The Fusion of Large Language Models and Formal Methods for Trustworthy AI Agents: A Roadmap
Zhang, Yedi, Cai, Yufan, Zuo, Xinyue, Luan, Xiaokun, Wang, Kailong, Hou, Zhe, Zhang, Yifan, Wei, Zhiyuan, Sun, Meng, Sun, Jun, Sun, Jing, Dong, Jin Song
Large Language Models (LLMs) have emerged as a transformative AI paradigm, profoundly influencing daily life through their exceptional language understanding and contextual generation capabilities. Despite their remarkable performance, LLMs face a critical challenge: the propensity to produce unreliable outputs due to the inherent limitations of their learning-based nature. Formal methods (FMs), on the other hand, are a well-established computation paradigm that provides mathematically rigorous techniques for modeling, specifying, and verifying the correctness of systems. FMs have been extensively applied in mission-critical software engineering, embedded systems, and cybersecurity. However, the primary challenge impeding the deployment of FMs in real-world settings lies in their steep learning curves, the absence of user-friendly interfaces, and issues with efficiency and adaptability. This position paper outlines a roadmap for advancing the next generation of trustworthy AI systems by leveraging the mutual enhancement of LLMs and FMs. First, we illustrate how FMs, including reasoning and certification techniques, can help LLMs generate more reliable and formally certified outputs. Subsequently, we highlight how the advanced learning capabilities and adaptability of LLMs can significantly enhance the usability, efficiency, and scalability of existing FM tools.

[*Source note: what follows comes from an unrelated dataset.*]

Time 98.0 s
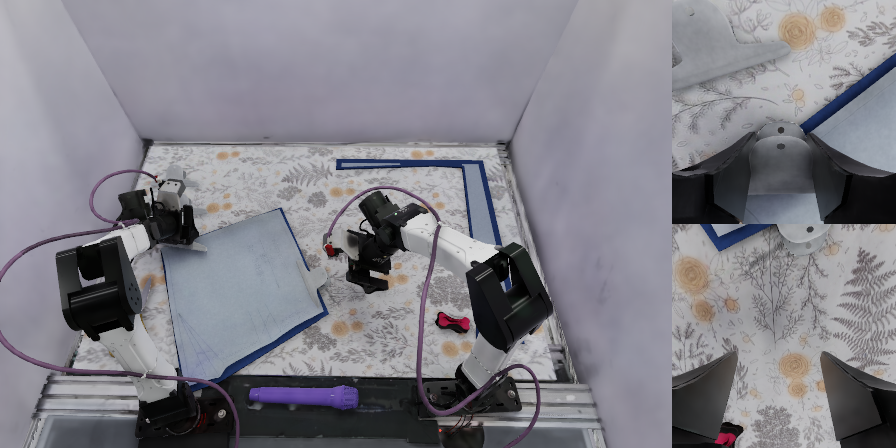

Finally, we show that unifying these two computation paradigms -- integrating the flexibility and intelligence of LLMs with the rigorous reasoning abilities of FMs -- has transformative potential for the development of trustworthy AI software systems. We acknowledge that this integration has the potential to enhance both the trustworthiness and efficiency of software engineering practices while fostering the development of intelligent FM tools capable of addressing complex yet real-world challenges.